Erica cerinthoides is a species of heath native to South Africa (the Cape Provinces, the Free State, KwaZulu-Natal, the Northern Provinces), Lesotho and Eswatini. Common names include fire erica, fire heath, red hairy heath, rooihaartjie or klipheide. Throughout its range the species shows marked variation in habit, flower characteristics and hairiness. A form with white flowers is found in Eswatini and the South African province of Mpumalanga while the variety E. cerinthoides var. barbertona has shorter flowers.

== Description ==
Erica cerinthoides is a variable plant over different parts of its range, varying in habit of growth, the hairiness of the leaves and the flowers, and the colour, size and shape of the flowers.
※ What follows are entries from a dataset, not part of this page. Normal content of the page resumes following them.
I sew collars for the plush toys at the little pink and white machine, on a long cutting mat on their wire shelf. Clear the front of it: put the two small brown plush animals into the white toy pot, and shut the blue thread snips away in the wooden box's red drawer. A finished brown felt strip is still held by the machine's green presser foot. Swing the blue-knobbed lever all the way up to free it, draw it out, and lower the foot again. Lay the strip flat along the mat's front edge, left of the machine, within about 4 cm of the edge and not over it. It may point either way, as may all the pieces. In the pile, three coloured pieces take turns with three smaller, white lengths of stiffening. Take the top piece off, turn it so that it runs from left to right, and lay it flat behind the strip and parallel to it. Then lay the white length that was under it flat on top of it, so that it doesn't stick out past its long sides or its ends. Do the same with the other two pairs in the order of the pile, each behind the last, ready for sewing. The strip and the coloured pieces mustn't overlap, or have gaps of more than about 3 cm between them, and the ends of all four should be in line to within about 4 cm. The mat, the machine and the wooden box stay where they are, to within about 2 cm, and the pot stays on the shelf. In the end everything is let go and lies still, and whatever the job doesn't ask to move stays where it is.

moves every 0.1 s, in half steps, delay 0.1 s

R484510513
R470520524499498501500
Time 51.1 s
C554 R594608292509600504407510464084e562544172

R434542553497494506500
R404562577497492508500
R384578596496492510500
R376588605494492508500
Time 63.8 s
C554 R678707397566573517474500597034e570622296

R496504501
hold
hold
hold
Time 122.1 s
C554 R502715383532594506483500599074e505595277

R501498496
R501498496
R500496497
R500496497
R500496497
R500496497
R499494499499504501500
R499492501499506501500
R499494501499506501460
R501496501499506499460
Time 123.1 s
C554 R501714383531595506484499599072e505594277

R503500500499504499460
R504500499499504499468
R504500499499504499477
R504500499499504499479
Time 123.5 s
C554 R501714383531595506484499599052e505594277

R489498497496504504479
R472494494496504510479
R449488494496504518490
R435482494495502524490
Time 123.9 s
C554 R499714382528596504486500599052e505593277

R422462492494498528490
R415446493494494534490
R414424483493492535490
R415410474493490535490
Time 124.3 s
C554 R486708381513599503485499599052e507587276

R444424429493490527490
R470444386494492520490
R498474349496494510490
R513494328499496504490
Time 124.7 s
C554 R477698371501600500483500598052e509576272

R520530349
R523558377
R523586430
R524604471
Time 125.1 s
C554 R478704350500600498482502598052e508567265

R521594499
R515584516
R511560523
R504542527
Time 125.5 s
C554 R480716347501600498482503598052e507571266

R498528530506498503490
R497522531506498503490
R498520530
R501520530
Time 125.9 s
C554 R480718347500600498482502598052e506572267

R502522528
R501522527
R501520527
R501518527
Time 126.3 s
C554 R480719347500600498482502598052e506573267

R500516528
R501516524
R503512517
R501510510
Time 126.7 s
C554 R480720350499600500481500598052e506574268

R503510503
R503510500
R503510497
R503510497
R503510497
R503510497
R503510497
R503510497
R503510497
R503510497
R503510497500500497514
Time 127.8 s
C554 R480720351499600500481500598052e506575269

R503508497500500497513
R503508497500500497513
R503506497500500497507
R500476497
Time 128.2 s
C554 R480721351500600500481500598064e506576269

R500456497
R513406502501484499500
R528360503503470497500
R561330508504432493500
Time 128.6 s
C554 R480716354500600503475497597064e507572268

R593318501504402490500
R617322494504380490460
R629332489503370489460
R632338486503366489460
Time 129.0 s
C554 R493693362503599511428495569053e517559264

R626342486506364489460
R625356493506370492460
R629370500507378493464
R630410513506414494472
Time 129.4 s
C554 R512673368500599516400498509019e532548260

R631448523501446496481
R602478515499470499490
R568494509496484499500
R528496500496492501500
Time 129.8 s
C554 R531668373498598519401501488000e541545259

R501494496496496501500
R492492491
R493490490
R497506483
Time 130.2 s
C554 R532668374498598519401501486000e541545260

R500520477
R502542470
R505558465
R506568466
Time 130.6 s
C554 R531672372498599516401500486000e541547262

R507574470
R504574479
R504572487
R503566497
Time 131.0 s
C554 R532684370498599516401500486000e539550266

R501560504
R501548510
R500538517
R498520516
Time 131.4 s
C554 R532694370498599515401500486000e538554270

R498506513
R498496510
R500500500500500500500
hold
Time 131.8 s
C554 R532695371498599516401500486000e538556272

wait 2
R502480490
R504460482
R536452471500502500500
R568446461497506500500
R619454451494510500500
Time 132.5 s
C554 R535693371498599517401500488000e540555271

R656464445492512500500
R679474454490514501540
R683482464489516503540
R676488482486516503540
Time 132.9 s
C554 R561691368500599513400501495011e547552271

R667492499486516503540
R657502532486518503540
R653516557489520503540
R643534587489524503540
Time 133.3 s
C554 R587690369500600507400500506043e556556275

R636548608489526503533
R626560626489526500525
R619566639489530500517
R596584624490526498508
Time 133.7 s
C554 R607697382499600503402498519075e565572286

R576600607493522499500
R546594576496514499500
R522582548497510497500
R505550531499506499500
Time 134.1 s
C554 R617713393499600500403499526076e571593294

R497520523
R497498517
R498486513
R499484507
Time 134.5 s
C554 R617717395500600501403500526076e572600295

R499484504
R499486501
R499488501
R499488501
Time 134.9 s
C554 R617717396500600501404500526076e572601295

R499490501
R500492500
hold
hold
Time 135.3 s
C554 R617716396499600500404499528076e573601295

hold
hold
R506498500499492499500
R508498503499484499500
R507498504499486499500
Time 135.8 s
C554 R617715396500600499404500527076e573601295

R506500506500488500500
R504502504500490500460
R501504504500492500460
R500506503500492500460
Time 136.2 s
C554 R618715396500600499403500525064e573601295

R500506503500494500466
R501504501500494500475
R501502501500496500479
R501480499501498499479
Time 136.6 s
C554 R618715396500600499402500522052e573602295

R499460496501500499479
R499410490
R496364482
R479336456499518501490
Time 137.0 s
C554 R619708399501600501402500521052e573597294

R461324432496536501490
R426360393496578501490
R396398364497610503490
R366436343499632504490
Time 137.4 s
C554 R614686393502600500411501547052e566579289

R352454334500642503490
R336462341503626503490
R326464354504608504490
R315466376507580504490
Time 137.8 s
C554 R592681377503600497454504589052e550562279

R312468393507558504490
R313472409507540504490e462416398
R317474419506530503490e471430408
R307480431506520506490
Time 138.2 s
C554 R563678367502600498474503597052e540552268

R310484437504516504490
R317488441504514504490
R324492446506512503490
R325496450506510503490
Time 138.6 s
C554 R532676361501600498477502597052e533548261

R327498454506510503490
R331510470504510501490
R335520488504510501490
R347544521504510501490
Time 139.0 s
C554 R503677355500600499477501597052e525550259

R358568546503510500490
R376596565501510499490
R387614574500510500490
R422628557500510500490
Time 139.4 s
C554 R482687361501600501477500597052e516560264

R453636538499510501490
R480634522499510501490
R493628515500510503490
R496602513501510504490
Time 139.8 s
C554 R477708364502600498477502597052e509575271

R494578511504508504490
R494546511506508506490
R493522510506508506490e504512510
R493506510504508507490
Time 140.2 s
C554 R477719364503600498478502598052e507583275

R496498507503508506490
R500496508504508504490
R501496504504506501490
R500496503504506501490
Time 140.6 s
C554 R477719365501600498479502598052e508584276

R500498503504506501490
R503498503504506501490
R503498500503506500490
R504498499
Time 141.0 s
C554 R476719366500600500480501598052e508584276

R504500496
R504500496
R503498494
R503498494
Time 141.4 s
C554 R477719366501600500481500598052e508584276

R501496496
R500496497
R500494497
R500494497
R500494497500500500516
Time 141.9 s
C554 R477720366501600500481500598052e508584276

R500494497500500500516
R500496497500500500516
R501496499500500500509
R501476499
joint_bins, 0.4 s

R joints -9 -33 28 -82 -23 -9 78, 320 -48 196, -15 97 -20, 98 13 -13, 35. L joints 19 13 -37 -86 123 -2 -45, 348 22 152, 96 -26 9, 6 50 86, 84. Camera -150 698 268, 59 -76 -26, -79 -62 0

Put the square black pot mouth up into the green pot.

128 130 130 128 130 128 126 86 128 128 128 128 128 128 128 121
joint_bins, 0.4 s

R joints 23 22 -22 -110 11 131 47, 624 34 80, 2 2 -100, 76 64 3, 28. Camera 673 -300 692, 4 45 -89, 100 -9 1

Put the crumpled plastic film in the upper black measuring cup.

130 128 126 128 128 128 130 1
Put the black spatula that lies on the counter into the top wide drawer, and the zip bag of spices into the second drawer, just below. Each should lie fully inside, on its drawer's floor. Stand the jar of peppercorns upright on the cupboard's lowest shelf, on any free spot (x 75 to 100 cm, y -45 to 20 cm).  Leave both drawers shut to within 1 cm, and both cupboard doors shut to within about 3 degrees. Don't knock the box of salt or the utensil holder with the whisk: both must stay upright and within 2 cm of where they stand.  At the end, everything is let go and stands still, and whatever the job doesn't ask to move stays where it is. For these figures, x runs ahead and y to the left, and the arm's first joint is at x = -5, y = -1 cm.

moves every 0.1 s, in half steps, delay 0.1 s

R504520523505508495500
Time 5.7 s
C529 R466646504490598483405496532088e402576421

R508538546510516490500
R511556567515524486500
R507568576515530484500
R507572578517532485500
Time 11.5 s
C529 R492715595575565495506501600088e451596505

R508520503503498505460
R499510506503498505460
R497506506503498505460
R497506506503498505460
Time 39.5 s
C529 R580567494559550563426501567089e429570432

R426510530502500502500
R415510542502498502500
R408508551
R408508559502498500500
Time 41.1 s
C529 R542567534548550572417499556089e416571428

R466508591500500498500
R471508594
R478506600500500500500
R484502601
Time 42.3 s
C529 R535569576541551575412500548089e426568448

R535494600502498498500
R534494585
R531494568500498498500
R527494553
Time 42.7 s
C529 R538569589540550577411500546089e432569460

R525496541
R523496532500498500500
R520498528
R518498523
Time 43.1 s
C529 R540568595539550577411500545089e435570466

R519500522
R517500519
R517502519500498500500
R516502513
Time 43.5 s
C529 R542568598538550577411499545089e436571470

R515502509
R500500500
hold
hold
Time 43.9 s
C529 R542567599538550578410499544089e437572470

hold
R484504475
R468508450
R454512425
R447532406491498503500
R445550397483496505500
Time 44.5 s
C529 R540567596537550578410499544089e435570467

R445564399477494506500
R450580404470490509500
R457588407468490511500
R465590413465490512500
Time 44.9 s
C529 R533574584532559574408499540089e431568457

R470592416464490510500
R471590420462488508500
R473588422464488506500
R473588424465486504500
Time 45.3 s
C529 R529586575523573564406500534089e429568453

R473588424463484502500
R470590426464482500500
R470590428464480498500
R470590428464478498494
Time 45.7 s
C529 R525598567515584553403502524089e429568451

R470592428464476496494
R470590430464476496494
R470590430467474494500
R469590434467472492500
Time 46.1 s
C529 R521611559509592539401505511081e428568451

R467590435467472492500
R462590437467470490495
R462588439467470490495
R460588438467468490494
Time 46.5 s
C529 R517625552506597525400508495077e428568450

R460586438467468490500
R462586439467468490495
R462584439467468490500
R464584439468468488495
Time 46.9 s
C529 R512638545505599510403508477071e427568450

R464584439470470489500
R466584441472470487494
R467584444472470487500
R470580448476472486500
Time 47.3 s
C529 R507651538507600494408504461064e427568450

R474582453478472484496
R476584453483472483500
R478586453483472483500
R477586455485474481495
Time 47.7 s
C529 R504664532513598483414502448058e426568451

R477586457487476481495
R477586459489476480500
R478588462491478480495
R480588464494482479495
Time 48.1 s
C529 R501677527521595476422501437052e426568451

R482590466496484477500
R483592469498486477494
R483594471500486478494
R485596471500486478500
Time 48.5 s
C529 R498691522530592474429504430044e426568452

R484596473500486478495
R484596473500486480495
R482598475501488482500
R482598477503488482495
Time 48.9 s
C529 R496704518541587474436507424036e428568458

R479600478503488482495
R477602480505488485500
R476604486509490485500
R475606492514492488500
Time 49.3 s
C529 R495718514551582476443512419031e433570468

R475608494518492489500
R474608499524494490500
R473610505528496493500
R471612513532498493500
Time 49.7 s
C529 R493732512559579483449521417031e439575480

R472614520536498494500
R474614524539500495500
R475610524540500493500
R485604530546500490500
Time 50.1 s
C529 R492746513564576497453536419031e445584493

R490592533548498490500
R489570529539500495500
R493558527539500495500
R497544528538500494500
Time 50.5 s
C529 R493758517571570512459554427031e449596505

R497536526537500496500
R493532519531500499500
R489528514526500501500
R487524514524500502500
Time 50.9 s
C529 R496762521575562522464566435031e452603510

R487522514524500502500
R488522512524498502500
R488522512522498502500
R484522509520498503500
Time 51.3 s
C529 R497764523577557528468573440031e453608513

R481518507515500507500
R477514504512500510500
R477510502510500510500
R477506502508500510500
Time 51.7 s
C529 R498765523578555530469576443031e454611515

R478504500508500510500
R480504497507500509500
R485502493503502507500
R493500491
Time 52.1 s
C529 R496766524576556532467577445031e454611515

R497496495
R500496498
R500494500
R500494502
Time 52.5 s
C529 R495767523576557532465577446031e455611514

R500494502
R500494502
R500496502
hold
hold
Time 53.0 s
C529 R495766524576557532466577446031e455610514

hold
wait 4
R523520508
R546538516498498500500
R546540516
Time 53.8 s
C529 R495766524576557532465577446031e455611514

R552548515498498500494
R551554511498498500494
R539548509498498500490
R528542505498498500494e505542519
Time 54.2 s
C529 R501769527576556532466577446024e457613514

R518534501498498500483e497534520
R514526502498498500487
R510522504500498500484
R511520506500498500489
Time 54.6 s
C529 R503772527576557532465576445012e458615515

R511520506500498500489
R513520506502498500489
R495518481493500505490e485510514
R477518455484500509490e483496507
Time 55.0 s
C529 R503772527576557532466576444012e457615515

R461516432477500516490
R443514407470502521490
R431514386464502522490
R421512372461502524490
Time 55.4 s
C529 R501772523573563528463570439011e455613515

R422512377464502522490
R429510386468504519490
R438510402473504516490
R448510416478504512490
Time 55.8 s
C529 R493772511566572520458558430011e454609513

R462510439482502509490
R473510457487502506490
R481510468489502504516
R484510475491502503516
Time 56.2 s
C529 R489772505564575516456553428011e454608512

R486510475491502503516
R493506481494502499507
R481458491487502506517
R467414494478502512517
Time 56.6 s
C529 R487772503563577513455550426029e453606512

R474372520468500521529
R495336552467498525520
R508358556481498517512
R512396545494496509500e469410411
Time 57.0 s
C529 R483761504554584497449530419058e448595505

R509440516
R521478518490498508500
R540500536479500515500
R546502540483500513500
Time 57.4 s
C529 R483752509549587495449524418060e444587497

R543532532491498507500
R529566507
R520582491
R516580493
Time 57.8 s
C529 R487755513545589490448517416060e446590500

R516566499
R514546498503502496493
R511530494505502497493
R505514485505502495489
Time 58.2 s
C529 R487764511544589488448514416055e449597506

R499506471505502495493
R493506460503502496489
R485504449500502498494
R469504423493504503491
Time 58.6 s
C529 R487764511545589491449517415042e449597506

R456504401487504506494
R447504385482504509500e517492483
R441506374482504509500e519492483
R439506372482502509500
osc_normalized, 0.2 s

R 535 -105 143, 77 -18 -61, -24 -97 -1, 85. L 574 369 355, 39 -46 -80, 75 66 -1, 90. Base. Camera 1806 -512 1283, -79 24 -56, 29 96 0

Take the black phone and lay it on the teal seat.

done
Where it remains unburnt it can be a straggly bush over 1 m tall, bare of leaves apart from a few extremities, and producing few flowers. Elsewhere it can be a compact small plant covered in blooms.

== Etymology ==
The Latin specific epithet cerinthoides means "resembling honeywort (Cerinthe)". The flowers bear a superficial resemblance to flowers of that genus in the family Boraginaceae, though it is only distantly related.

==Distribution and habitat==
E. cerinthoides is endemic to southern Africa. Its range extends from the Cedarberg Mountains in the Western Cape to the Eastern Cape, Transkei, and Drakensberg, as well as Mpumalanga, Lesotho and Eswatini. Its northernmost limit is the Soutpansberg in the province of Limpopo. It grows in various habitats, from sea level to high mountains. It sprouts readily from the woody rootstock after fires which enables it to thrive when other vegetation is destroyed. Fire seems to stimulate flowering, and bushy plants of E. cerinthoides can be seen in flower against a blackened landscape.

==Cultivation==
E. cerinthoides requires a position in full sun with good drainage, and acidic soil. It is frost sensitive, but can regrow following damage. Plants can be propagated from cuttings of current season's growth with a heel of older wood. They can also be grown from seed. In the UK it has gained the Royal Horticultural Society's Award of Garden Merit.